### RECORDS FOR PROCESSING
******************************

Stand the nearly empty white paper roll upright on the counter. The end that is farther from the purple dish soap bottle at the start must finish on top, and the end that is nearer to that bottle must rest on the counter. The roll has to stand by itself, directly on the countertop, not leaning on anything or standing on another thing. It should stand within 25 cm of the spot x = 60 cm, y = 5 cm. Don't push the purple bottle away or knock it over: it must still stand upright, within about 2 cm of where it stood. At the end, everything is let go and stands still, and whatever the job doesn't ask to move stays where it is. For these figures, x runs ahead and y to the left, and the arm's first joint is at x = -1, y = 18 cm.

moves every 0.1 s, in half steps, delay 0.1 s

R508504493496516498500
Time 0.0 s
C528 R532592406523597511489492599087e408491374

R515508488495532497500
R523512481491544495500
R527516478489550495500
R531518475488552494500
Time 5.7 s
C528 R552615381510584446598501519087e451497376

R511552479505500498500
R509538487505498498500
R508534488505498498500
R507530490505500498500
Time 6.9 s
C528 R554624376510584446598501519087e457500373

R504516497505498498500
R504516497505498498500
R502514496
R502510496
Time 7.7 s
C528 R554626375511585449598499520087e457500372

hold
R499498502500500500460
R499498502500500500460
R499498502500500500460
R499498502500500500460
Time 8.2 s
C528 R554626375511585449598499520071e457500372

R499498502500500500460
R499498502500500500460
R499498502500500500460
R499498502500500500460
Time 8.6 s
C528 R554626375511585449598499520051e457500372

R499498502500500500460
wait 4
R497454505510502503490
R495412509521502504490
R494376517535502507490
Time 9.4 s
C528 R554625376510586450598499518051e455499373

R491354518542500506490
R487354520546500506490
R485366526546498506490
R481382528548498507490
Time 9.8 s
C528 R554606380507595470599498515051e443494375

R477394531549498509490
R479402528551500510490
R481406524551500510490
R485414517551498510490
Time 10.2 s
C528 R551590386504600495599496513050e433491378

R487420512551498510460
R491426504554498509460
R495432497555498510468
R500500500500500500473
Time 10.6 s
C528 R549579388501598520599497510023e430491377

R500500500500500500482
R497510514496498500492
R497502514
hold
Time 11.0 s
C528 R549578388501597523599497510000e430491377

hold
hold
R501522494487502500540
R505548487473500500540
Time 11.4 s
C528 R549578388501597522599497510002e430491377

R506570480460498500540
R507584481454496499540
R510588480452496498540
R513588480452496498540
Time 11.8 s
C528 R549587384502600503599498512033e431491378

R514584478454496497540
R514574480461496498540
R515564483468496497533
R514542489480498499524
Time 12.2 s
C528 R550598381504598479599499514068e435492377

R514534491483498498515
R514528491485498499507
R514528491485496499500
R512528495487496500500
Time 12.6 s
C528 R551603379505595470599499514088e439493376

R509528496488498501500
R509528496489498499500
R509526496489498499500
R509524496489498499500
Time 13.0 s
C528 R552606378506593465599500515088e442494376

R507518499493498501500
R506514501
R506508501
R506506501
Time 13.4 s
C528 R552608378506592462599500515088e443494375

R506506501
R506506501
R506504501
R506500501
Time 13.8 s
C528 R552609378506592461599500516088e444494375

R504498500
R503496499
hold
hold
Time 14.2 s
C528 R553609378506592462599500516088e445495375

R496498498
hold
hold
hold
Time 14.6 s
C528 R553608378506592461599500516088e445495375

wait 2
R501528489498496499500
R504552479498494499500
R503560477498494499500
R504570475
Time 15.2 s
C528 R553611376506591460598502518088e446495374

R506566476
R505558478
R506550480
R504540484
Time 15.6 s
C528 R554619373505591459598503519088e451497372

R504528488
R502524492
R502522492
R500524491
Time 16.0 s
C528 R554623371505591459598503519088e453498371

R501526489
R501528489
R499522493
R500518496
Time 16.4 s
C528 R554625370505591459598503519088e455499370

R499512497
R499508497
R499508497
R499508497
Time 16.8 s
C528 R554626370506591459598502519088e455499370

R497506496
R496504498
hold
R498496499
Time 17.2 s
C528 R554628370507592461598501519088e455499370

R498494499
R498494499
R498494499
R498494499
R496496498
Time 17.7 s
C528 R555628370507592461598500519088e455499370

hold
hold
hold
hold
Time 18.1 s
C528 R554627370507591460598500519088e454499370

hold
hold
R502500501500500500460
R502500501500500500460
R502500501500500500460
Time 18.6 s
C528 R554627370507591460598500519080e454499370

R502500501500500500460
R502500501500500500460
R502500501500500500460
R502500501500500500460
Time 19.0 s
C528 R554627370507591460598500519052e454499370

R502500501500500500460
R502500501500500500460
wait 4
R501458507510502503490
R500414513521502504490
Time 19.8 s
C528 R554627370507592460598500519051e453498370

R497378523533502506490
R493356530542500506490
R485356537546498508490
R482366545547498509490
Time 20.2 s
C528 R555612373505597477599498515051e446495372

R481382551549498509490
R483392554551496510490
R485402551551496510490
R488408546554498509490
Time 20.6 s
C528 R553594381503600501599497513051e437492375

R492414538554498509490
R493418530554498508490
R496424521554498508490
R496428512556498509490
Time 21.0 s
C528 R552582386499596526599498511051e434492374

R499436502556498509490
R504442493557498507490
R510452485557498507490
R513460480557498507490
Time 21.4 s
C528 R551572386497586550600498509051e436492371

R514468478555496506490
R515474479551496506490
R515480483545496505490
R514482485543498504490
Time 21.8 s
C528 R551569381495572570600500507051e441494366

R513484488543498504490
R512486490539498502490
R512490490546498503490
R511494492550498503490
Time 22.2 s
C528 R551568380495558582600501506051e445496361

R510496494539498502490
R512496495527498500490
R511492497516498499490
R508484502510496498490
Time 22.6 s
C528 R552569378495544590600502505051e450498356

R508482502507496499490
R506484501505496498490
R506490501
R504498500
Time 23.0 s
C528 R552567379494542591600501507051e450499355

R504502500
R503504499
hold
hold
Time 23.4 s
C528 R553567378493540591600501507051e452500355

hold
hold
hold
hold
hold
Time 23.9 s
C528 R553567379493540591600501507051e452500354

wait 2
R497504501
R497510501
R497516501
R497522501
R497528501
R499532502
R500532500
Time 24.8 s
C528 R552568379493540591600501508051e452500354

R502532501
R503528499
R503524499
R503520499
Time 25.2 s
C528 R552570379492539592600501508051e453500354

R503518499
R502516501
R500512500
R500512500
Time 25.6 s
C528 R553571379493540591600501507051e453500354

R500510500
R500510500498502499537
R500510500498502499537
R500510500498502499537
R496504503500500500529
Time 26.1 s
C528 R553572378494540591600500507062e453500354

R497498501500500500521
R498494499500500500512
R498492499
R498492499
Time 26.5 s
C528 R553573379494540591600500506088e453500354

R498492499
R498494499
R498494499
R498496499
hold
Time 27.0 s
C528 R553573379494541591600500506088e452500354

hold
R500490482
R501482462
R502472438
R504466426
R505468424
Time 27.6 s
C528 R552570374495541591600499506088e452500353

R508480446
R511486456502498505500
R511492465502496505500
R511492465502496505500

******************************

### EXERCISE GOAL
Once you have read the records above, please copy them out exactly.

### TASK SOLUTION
Stand the nearly empty white paper roll upright on the counter. The end that is farther from the purple dish soap bottle at the start must finish on top, and the end that is nearer to that bottle must rest on the counter. The roll has to stand by itself, directly on the countertop, not leaning on anything or standing on another thing. It should stand within 25 cm of the spot x = 60 cm, y = 5 cm. Don't push the purple bottle away or knock it over: it must still stand upright, within about 2 cm of where it stood. At the end, everything is let go and stands still, and whatever the job doesn't ask to move stays where it is. For these figures, x runs ahead and y to the left, and the arm's first joint is at x = -1, y = 18 cm.

moves every 0.1 s, in half steps, delay 0.1 s

R508504493496516498500
Time 0.0 s
C528 R532592406523597511489492599087e408491374

R515508488495532497500
R523512481491544495500
R527516478489550495500
R531518475488552494500
Time 5.7 s
C528 R552615381510584446598501519087e451497376

R511552479505500498500
R509538487505498498500
R508534488505498498500
R507530490505500498500
Time 6.9 s
C528 R554624376510584446598501519087e457500373

R504516497505498498500
R504516497505498498500
R502514496
R502510496
Time 7.7 s
C528 R554626375511585449598499520087e457500372

hold
R499498502500500500460
R499498502500500500460
R499498502500500500460
R499498502500500500460
Time 8.2 s
C528 R554626375511585449598499520071e457500372

R499498502500500500460
R499498502500500500460
R499498502500500500460
R499498502500500500460
Time 8.6 s
C528 R554626375511585449598499520051e457500372

R499498502500500500460
wait 4
R497454505510502503490
R495412509521502504490
R494376517535502507490
Time 9.4 s
C528 R554625376510586450598499518051e455499373

R491354518542500506490
R487354520546500506490
R485366526546498506490
R481382528548498507490
Time 9.8 s
C528 R554606380507595470599498515051e443494375

R477394531549498509490
R479402528551500510490
R481406524551500510490
R485414517551498510490
Time 10.2 s
C528 R551590386504600495599496513050e433491378

R487420512551498510460
R491426504554498509460
R495432497555498510468
R500500500500500500473
Time 10.6 s
C528 R549579388501598520599497510023e430491377

R500500500500500500482
R497510514496498500492
R497502514
hold
Time 11.0 s
C528 R549578388501597523599497510000e430491377

hold
hold
R501522494487502500540
R505548487473500500540
Time 11.4 s
C528 R549578388501597522599497510002e430491377

R506570480460498500540
R507584481454496499540
R510588480452496498540
R513588480452496498540
Time 11.8 s
C528 R549587384502600503599498512033e431491378

R514584478454496497540
R514574480461496498540
R515564483468496497533
R514542489480498499524
Time 12.2 s
C528 R550598381504598479599499514068e435492377

R514534491483498498515
R514528491485498499507
R514528491485496499500
R512528495487496500500
Time 12.6 s
C528 R551603379505595470599499514088e439493376

R509528496488498501500
R509528496489498499500
R509526496489498499500
R509524496489498499500
Time 13.0 s
C528 R552606378506593465599500515088e442494376

R507518499493498501500
R506514501
R506508501
R506506501
Time 13.4 s
C528 R552608378506592462599500515088e443494375

R506506501
R506506501
R506504501
R506500501
Time 13.8 s
C528 R552609378506592461599500516088e444494375

R504498500
R503496499
hold
hold
Time 14.2 s
C528 R553609378506592462599500516088e445495375

R496498498
hold
hold
hold
Time 14.6 s
C528 R553608378506592461599500516088e445495375

wait 2
R501528489498496499500
R504552479498494499500
R503560477498494499500
R504570475
Time 15.2 s
C528 R553611376506591460598502518088e446495374

R506566476
R505558478
R506550480
R504540484
Time 15.6 s
C528 R554619373505591459598503519088e451497372

R504528488
R502524492
R502522492
R500524491
Time 16.0 s
C528 R554623371505591459598503519088e453498371

R501526489
R501528489
R499522493
R500518496
Time 16.4 s
C528 R554625370505591459598503519088e455499370

R499512497
R499508497
R499508497
R499508497
Time 16.8 s
C528 R554626370506591459598502519088e455499370

R497506496
R496504498
hold
R498496499
Time 17.2 s
C528 R554628370507592461598501519088e455499370

R498494499
R498494499
R498494499
R498494499
R496496498
Time 17.7 s
C528 R555628370507592461598500519088e455499370

hold
hold
hold
hold
Time 18.1 s
C528 R554627370507591460598500519088e454499370

hold
hold
R502500501500500500460
R502500501500500500460
R502500501500500500460
Time 18.6 s
C528 R554627370507591460598500519080e454499370

R502500501500500500460
R502500501500500500460
R502500501500500500460
R502500501500500500460
Time 19.0 s
C528 R554627370507591460598500519052e454499370

R502500501500500500460
R502500501500500500460
wait 4
R501458507510502503490
R500414513521502504490
Time 19.8 s
C528 R554627370507592460598500519051e453498370

R497378523533502506490
R493356530542500506490
R485356537546498508490
R482366545547498509490
Time 20.2 s
C528 R555612373505597477599498515051e446495372

R481382551549498509490
R483392554551496510490
R485402551551496510490
R488408546554498509490
Time 20.6 s
C528 R553594381503600501599497513051e437492375

R492414538554498509490
R493418530554498508490
R496424521554498508490
R496428512556498509490
Time 21.0 s
C528 R552582386499596526599498511051e434492374

R499436502556498509490
R504442493557498507490
R510452485557498507490
R513460480557498507490
Time 21.4 s
C528 R551572386497586550600498509051e436492371

R514468478555496506490
R515474479551496506490
R515480483545496505490
R514482485543498504490
Time 21.8 s
C528 R551569381495572570600500507051e441494366

R513484488543498504490
R512486490539498502490
R512490490546498503490
R511494492550498503490
Time 22.2 s
C528 R551568380495558582600501506051e445496361

R510496494539498502490
R512496495527498500490
R511492497516498499490
R508484502510496498490
Time 22.6 s
C528 R552569378495544590600502505051e450498356

R508482502507496499490
R506484501505496498490
R506490501
R504498500
Time 23.0 s
C528 R552567379494542591600501507051e450499355

R504502500
R503504499
hold
hold
Time 23.4 s
C528 R553567378493540591600501507051e452500355

hold
hold
hold
hold
hold
Time 23.9 s
C528 R553567379493540591600501507051e452500354

wait 2
R497504501
R497510501
R497516501
R497522501
R497528501
R499532502
R500532500
Time 24.8 s
C528 R552568379493540591600501508051e452500354

R502532501
R503528499
R503524499
R503520499
Time 25.2 s
C528 R552570379492539592600501508051e453500354

R503518499
R502516501
R500512500
R500512500
Time 25.6 s
C528 R553571379493540591600501507051e453500354

R500510500
R500510500498502499537
R500510500498502499537
R500510500498502499537
R496504503500500500529
Time 26.1 s
C528 R553572378494540591600500507062e453500354

R497498501500500500521
R498494499500500500512
R498492499
R498492499
Time 26.5 s
C528 R553573379494540591600500506088e453500354

R498492499
R498494499
R498494499
R498496499
hold
Time 27.0 s
C528 R553573379494541591600500506088e452500354

hold
R500490482
R501482462
R502472438
R504466426
R505468424
Time 27.6 s
C528 R552570374495541591600499506088e452500353

R508480446
R511486456502498505500
R511492465502496505500
R511492465502496505500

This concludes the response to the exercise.